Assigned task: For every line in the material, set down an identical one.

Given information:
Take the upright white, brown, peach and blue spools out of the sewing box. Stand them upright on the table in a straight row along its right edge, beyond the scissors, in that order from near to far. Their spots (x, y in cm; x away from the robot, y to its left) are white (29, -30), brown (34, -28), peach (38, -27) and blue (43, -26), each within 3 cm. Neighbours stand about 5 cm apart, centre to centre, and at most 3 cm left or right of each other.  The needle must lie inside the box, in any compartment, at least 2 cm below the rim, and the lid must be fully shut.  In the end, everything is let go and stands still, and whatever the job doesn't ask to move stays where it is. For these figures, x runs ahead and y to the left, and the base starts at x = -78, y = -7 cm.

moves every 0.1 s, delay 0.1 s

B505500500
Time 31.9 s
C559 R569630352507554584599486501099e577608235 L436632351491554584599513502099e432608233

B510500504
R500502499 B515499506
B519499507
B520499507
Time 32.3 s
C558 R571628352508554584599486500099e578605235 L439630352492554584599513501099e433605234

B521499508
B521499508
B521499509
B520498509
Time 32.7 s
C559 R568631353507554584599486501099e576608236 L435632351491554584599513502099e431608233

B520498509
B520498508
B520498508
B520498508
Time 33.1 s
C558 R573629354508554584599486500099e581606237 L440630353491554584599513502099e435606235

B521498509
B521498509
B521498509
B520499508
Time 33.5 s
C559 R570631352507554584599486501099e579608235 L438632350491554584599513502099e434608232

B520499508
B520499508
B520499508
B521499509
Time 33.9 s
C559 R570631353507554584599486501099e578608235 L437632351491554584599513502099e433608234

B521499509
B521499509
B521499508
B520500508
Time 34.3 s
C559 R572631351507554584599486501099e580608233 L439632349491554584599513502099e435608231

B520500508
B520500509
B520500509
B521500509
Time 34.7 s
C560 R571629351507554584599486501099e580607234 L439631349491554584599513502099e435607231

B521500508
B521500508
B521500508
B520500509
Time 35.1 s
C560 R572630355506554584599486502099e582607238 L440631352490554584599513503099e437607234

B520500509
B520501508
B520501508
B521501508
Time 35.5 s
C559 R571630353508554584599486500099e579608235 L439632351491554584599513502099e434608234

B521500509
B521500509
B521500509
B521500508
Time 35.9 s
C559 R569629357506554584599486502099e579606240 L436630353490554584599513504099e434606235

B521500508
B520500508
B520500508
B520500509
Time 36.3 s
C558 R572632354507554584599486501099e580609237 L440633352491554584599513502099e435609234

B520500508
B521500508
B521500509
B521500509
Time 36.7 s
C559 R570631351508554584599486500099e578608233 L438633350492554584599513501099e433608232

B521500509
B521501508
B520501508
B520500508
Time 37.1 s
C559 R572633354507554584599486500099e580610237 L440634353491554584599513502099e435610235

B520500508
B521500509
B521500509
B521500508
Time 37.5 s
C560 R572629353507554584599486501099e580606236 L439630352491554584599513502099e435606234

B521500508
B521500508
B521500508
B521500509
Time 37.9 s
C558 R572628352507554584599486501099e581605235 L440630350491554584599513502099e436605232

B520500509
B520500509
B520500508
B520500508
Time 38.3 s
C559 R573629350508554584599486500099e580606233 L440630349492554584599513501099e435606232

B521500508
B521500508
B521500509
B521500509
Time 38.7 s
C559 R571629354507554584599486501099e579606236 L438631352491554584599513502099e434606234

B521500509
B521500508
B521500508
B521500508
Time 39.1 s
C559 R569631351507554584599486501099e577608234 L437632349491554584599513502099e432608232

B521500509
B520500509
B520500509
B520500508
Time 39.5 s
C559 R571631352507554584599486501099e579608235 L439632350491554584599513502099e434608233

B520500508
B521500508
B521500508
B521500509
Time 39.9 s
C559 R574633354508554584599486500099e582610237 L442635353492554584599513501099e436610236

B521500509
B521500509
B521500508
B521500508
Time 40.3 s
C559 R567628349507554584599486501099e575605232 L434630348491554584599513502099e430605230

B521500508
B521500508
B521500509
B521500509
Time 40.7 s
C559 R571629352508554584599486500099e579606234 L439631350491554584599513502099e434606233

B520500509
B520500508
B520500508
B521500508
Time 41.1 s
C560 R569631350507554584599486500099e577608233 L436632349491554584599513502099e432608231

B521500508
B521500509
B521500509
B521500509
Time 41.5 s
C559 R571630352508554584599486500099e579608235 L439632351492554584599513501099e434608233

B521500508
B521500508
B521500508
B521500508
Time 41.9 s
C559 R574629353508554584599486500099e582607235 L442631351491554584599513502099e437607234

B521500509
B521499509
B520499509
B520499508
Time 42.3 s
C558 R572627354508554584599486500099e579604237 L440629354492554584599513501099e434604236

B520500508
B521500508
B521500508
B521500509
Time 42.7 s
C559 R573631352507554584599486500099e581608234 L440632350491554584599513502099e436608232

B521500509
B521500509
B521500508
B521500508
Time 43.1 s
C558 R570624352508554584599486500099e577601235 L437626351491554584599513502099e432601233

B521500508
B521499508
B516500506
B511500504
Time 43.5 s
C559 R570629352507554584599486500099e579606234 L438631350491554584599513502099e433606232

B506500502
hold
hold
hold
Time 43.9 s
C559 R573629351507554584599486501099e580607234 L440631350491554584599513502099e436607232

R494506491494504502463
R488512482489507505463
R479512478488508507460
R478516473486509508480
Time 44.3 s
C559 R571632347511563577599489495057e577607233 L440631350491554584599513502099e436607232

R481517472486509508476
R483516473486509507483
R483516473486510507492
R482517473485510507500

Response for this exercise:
Take the upright white, brown, peach and blue spools out of the sewing box. Stand them upright on the table in a straight row along its right edge, beyond the scissors, in that order from near to far. Their spots (x, y in cm; x away from the robot, y to its left) are white (29, -30), brown (34, -28), peach (38, -27) and blue (43, -26), each within 3 cm. Neighbours stand about 5 cm apart, centre to centre, and at most 3 cm left or right of each other.  The needle must lie inside the box, in any compartment, at least 2 cm below the rim, and the lid must be fully shut.  In the end, everything is let go and stands still, and whatever the job doesn't ask to move stays where it is. For these figures, x runs ahead and y to the left, and the base starts at x = -78, y = -7 cm.

moves every 0.1 s, delay 0.1 s

B505500500
Time 31.9 s
C559 R569630352507554584599486501099e577608235 L436632351491554584599513502099e432608233

B510500504
R500502499 B515499506
B519499507
B520499507
Time 32.3 s
C558 R571628352508554584599486500099e578605235 L439630352492554584599513501099e433605234

B521499508
B521499508
B521499509
B520498509
Time 32.7 s
C559 R568631353507554584599486501099e576608236 L435632351491554584599513502099e431608233

B520498509
B520498508
B520498508
B520498508
Time 33.1 s
C558 R573629354508554584599486500099e581606237 L440630353491554584599513502099e435606235

B521498509
B521498509
B521498509
B520499508
Time 33.5 s
C559 R570631352507554584599486501099e579608235 L438632350491554584599513502099e434608232

B520499508
B520499508
B520499508
B521499509
Time 33.9 s
C559 R570631353507554584599486501099e578608235 L437632351491554584599513502099e433608234

B521499509
B521499509
B521499508
B520500508
Time 34.3 s
C559 R572631351507554584599486501099e580608233 L439632349491554584599513502099e435608231

B520500508
B520500509
B520500509
B521500509
Time 34.7 s
C560 R571629351507554584599486501099e580607234 L439631349491554584599513502099e435607231

B521500508
B521500508
B521500508
B520500509
Time 35.1 s
C560 R572630355506554584599486502099e582607238 L440631352490554584599513503099e437607234

B520500509
B520501508
B520501508
B521501508
Time 35.5 s
C559 R571630353508554584599486500099e579608235 L439632351491554584599513502099e434608234

B521500509
B521500509
B521500509
B521500508
Time 35.9 s
C559 R569629357506554584599486502099e579606240 L436630353490554584599513504099e434606235

B521500508
B520500508
B520500508
B520500509
Time 36.3 s
C558 R572632354507554584599486501099e580609237 L440633352491554584599513502099e435609234

B520500508
B521500508
B521500509
B521500509
Time 36.7 s
C559 R570631351508554584599486500099e578608233 L438633350492554584599513501099e433608232

B521500509
B521501508
B520501508
B520500508
Time 37.1 s
C559 R572633354507554584599486500099e580610237 L440634353491554584599513502099e435610235

B520500508
B521500509
B521500509
B521500508
Time 37.5 s
C560 R572629353507554584599486501099e580606236 L439630352491554584599513502099e435606234

B521500508
B521500508
B521500508
B521500509
Time 37.9 s
C558 R572628352507554584599486501099e581605235 L440630350491554584599513502099e436605232

B520500509
B520500509
B520500508
B520500508
Time 38.3 s
C559 R573629350508554584599486500099e580606233 L440630349492554584599513501099e435606232

B521500508
B521500508
B521500509
B521500509
Time 38.7 s
C559 R571629354507554584599486501099e579606236 L438631352491554584599513502099e434606234

B521500509
B521500508
B521500508
B521500508
Time 39.1 s
C559 R569631351507554584599486501099e577608234 L437632349491554584599513502099e432608232

B521500509
B520500509
B520500509
B520500508
Time 39.5 s
C559 R571631352507554584599486501099e579608235 L439632350491554584599513502099e434608233

B520500508
B521500508
B521500508
B521500509
Time 39.9 s
C559 R574633354508554584599486500099e582610237 L442635353492554584599513501099e436610236

B521500509
B521500509
B521500508
B521500508
Time 40.3 s
C559 R567628349507554584599486501099e575605232 L434630348491554584599513502099e430605230

B521500508
B521500508
B521500509
B521500509
Time 40.7 s
C559 R571629352508554584599486500099e579606234 L439631350491554584599513502099e434606233

B520500509
B520500508
B520500508
B521500508
Time 41.1 s
C560 R569631350507554584599486500099e577608233 L436632349491554584599513502099e432608231

B521500508
B521500509
B521500509
B521500509
Time 41.5 s
C559 R571630352508554584599486500099e579608235 L439632351492554584599513501099e434608233

B521500508
B521500508
B521500508
B521500508
Time 41.9 s
C559 R574629353508554584599486500099e582607235 L442631351491554584599513502099e437607234

B521500509
B521499509
B520499509
B520499508
Time 42.3 s
C558 R572627354508554584599486500099e579604237 L440629354492554584599513501099e434604236

B520500508
B521500508
B521500508
B521500509
Time 42.7 s
C559 R573631352507554584599486500099e581608234 L440632350491554584599513502099e436608232

B521500509
B521500509
B521500508
B521500508
Time 43.1 s
C558 R570624352508554584599486500099e577601235 L437626351491554584599513502099e432601233

B521500508
B521499508
B516500506
B511500504
Time 43.5 s
C559 R570629352507554584599486500099e579606234 L438631350491554584599513502099e433606232

B506500502
hold
hold
hold
Time 43.9 s
C559 R573629351507554584599486501099e580607234 L440631350491554584599513502099e436607232

R494506491494504502463
R488512482489507505463
R479512478488508507460
R478516473486509508480
Time 44.3 s
C559 R571632347511563577599489495057e577607233 L440631350491554584599513502099e436607232

R481517472486509508476
R483516473486509507483
R483516473486510507492
R482517473485510507500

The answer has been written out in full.